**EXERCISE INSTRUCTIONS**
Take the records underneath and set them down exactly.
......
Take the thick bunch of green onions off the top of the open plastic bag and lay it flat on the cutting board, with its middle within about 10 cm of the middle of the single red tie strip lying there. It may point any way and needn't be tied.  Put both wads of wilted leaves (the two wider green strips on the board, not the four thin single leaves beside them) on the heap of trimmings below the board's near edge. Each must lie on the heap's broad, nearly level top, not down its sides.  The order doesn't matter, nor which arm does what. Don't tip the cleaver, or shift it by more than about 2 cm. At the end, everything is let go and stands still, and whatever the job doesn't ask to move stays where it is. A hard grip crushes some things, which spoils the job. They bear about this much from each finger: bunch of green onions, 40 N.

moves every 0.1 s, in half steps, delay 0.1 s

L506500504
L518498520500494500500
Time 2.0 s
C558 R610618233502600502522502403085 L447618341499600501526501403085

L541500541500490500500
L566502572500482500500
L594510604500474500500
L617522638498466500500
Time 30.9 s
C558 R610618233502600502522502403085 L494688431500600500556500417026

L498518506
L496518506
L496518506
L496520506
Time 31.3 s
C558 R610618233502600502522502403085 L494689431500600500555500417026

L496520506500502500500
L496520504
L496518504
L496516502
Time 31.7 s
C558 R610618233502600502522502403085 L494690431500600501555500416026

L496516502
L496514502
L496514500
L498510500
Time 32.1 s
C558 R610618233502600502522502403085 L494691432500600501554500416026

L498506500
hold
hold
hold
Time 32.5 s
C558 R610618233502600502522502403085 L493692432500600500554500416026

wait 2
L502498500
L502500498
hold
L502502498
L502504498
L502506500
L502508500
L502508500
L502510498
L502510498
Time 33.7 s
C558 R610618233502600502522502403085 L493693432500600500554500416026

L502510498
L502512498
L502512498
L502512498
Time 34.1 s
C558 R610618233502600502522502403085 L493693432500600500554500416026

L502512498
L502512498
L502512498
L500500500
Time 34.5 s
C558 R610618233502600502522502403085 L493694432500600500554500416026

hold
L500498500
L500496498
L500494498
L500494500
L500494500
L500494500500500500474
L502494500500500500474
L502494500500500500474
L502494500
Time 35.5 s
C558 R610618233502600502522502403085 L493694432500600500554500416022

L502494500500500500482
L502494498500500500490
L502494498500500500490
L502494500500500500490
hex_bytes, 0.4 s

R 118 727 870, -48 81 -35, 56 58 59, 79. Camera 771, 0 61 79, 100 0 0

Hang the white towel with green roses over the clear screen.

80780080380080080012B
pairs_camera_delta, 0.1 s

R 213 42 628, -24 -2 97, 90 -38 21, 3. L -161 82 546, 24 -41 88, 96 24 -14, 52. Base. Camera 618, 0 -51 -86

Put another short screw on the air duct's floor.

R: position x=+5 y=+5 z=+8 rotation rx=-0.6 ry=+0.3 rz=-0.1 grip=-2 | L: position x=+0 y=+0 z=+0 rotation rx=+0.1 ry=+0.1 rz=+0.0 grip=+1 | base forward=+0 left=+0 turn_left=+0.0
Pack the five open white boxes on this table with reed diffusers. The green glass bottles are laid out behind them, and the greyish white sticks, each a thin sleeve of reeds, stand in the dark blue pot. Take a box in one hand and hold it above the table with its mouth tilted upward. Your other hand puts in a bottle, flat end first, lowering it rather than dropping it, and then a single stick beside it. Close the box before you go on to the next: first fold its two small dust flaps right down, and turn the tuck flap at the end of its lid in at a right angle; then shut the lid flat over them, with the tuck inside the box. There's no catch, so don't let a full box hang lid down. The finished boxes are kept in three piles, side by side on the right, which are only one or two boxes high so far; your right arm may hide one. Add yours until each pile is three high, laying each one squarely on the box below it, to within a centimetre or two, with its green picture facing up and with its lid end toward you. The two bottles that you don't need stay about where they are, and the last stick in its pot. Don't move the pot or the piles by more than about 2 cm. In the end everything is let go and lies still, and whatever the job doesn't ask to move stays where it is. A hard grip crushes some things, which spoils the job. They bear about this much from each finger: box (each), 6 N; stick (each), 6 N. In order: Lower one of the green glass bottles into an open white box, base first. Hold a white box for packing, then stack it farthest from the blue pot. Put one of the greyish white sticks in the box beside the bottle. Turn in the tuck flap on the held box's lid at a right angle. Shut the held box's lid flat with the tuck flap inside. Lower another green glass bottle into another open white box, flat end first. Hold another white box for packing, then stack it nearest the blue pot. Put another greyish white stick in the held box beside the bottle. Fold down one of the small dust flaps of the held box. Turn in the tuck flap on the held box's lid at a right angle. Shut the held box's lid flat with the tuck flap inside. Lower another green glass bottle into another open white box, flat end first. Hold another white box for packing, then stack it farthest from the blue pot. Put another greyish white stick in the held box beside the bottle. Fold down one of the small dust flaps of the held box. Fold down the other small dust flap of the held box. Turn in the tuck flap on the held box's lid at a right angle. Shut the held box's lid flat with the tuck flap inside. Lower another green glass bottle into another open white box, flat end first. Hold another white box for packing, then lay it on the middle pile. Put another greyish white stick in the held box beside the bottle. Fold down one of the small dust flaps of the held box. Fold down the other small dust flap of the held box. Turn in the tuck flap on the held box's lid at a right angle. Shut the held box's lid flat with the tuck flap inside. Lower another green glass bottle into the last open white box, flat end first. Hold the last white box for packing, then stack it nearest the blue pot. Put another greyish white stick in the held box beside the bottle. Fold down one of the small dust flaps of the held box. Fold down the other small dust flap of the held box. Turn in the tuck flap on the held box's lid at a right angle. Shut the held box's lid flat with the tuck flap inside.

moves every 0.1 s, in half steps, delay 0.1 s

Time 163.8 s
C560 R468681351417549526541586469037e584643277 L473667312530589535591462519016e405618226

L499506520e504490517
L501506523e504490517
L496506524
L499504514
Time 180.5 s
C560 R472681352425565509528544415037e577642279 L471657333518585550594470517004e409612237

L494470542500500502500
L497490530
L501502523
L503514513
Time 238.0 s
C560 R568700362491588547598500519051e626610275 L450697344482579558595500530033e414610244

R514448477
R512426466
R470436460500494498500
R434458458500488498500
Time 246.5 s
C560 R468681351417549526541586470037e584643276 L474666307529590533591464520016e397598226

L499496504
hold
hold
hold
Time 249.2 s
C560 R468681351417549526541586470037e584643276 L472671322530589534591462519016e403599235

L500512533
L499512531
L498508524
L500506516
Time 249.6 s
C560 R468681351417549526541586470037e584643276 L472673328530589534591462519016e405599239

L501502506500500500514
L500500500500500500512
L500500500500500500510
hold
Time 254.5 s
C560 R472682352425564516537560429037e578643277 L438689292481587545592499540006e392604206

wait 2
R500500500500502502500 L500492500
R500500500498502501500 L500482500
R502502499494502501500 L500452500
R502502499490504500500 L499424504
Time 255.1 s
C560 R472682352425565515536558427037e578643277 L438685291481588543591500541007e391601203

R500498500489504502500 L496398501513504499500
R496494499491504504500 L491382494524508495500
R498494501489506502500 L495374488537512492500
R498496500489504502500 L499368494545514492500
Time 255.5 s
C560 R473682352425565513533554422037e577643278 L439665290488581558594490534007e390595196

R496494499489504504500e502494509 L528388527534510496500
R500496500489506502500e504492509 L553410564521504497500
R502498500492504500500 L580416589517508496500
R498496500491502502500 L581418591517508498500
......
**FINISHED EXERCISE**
Take the thick bunch of green onions off the top of the open plastic bag and lay it flat on the cutting board, with its middle within about 10 cm of the middle of the single red tie strip lying there. It may point any way and needn't be tied.  Put both wads of wilted leaves (the two wider green strips on the board, not the four thin single leaves beside them) on the heap of trimmings below the board's near edge. Each must lie on the heap's broad, nearly level top, not down its sides.  The order doesn't matter, nor which arm does what. Don't tip the cleaver, or shift it by more than about 2 cm. At the end, everything is let go and stands still, and whatever the job doesn't ask to move stays where it is. A hard grip crushes some things, which spoils the job. They bear about this much from each finger: bunch of green onions, 40 N.

moves every 0.1 s, in half steps, delay 0.1 s

L506500504
L518498520500494500500
Time 2.0 s
C558 R610618233502600502522502403085 L447618341499600501526501403085

L541500541500490500500
L566502572500482500500
L594510604500474500500
L617522638498466500500
Time 30.9 s
C558 R610618233502600502522502403085 L494688431500600500556500417026

L498518506
L496518506
L496518506
L496520506
Time 31.3 s
C558 R610618233502600502522502403085 L494689431500600500555500417026

L496520506500502500500
L496520504
L496518504
L496516502
Time 31.7 s
C558 R610618233502600502522502403085 L494690431500600501555500416026

L496516502
L496514502
L496514500
L498510500
Time 32.1 s
C558 R610618233502600502522502403085 L494691432500600501554500416026

L498506500
hold
hold
hold
Time 32.5 s
C558 R610618233502600502522502403085 L493692432500600500554500416026

wait 2
L502498500
L502500498
hold
L502502498
L502504498
L502506500
L502508500
L502508500
L502510498
L502510498
Time 33.7 s
C558 R610618233502600502522502403085 L493693432500600500554500416026

L502510498
L502512498
L502512498
L502512498
Time 34.1 s
C558 R610618233502600502522502403085 L493693432500600500554500416026

L502512498
L502512498
L502512498
L500500500
Time 34.5 s
C558 R610618233502600502522502403085 L493694432500600500554500416026

hold
L500498500
L500496498
L500494498
L500494500
L500494500
L500494500500500500474
L502494500500500500474
L502494500500500500474
L502494500
Time 35.5 s
C558 R610618233502600502522502403085 L493694432500600500554500416022

L502494500500500500482
L502494498500500500490
L502494498500500500490
L502494500500500500490
hex_bytes, 0.4 s

R 118 727 870, -48 81 -35, 56 58 59, 79. Camera 771, 0 61 79, 100 0 0

Hang the white towel with green roses over the clear screen.

80780080380080080012B
pairs_camera_delta, 0.1 s

R 213 42 628, -24 -2 97, 90 -38 21, 3. L -161 82 546, 24 -41 88, 96 24 -14, 52. Base. Camera 618, 0 -51 -86

Put another short screw on the air duct's floor.

R: position x=+5 y=+5 z=+8 rotation rx=-0.6 ry=+0.3 rz=-0.1 grip=-2 | L: position x=+0 y=+0 z=+0 rotation rx=+0.1 ry=+0.1 rz=+0.0 grip=+1 | base forward=+0 left=+0 turn_left=+0.0
Pack the five open white boxes on this table with reed diffusers. The green glass bottles are laid out behind them, and the greyish white sticks, each a thin sleeve of reeds, stand in the dark blue pot. Take a box in one hand and hold it above the table with its mouth tilted upward. Your other hand puts in a bottle, flat end first, lowering it rather than dropping it, and then a single stick beside it. Close the box before you go on to the next: first fold its two small dust flaps right down, and turn the tuck flap at the end of its lid in at a right angle; then shut the lid flat over them, with the tuck inside the box. There's no catch, so don't let a full box hang lid down. The finished boxes are kept in three piles, side by side on the right, which are only one or two boxes high so far; your right arm may hide one. Add yours until each pile is three high, laying each one squarely on the box below it, to within a centimetre or two, with its green picture facing up and with its lid end toward you. The two bottles that you don't need stay about where they are, and the last stick in its pot. Don't move the pot or the piles by more than about 2 cm. In the end everything is let go and lies still, and whatever the job doesn't ask to move stays where it is. A hard grip crushes some things, which spoils the job. They bear about this much from each finger: box (each), 6 N; stick (each), 6 N. In order: Lower one of the green glass bottles into an open white box, base first. Hold a white box for packing, then stack it farthest from the blue pot. Put one of the greyish white sticks in the box beside the bottle. Turn in the tuck flap on the held box's lid at a right angle. Shut the held box's lid flat with the tuck flap inside. Lower another green glass bottle into another open white box, flat end first. Hold another white box for packing, then stack it nearest the blue pot. Put another greyish white stick in the held box beside the bottle. Fold down one of the small dust flaps of the held box. Turn in the tuck flap on the held box's lid at a right angle. Shut the held box's lid flat with the tuck flap inside. Lower another green glass bottle into another open white box, flat end first. Hold another white box for packing, then stack it farthest from the blue pot. Put another greyish white stick in the held box beside the bottle. Fold down one of the small dust flaps of the held box. Fold down the other small dust flap of the held box. Turn in the tuck flap on the held box's lid at a right angle. Shut the held box's lid flat with the tuck flap inside. Lower another green glass bottle into another open white box, flat end first. Hold another white box for packing, then lay it on the middle pile. Put another greyish white stick in the held box beside the bottle. Fold down one of the small dust flaps of the held box. Fold down the other small dust flap of the held box. Turn in the tuck flap on the held box's lid at a right angle. Shut the held box's lid flat with the tuck flap inside. Lower another green glass bottle into the last open white box, flat end first. Hold the last white box for packing, then stack it nearest the blue pot. Put another greyish white stick in the held box beside the bottle. Fold down one of the small dust flaps of the held box. Fold down the other small dust flap of the held box. Turn in the tuck flap on the held box's lid at a right angle. Shut the held box's lid flat with the tuck flap inside.

moves every 0.1 s, in half steps, delay 0.1 s

Time 163.8 s
C560 R468681351417549526541586469037e584643277 L473667312530589535591462519016e405618226

L499506520e504490517
L501506523e504490517
L496506524
L499504514
Time 180.5 s
C560 R472681352425565509528544415037e577642279 L471657333518585550594470517004e409612237

L494470542500500502500
L497490530
L501502523
L503514513
Time 238.0 s
C560 R568700362491588547598500519051e626610275 L450697344482579558595500530033e414610244

R514448477
R512426466
R470436460500494498500
R434458458500488498500
Time 246.5 s
C560 R468681351417549526541586470037e584643276 L474666307529590533591464520016e397598226

L499496504
hold
hold
hold
Time 249.2 s
C560 R468681351417549526541586470037e584643276 L472671322530589534591462519016e403599235

L500512533
L499512531
L498508524
L500506516
Time 249.6 s
C560 R468681351417549526541586470037e584643276 L472673328530589534591462519016e405599239

L501502506500500500514
L500500500500500500512
L500500500500500500510
hold
Time 254.5 s
C560 R472682352425564516537560429037e578643277 L438689292481587545592499540006e392604206

wait 2
R500500500500502502500 L500492500
R500500500498502501500 L500482500
R502502499494502501500 L500452500
R502502499490504500500 L499424504
Time 255.1 s
C560 R472682352425565515536558427037e578643277 L438685291481588543591500541007e391601203

R500498500489504502500 L496398501513504499500
R496494499491504504500 L491382494524508495500
R498494501489506502500 L495374488537512492500
R498496500489504502500 L499368494545514492500
Time 255.5 s
C560 R473682352425565513533554422037e577643278 L439665290488581558594490534007e390595196

R496494499489504504500e502494509 L528388527534510496500
R500496500489506502500e504492509 L553410564521504497500
R502498500492504500500 L580416589517508496500
R498496500491502502500 L581418591517508498500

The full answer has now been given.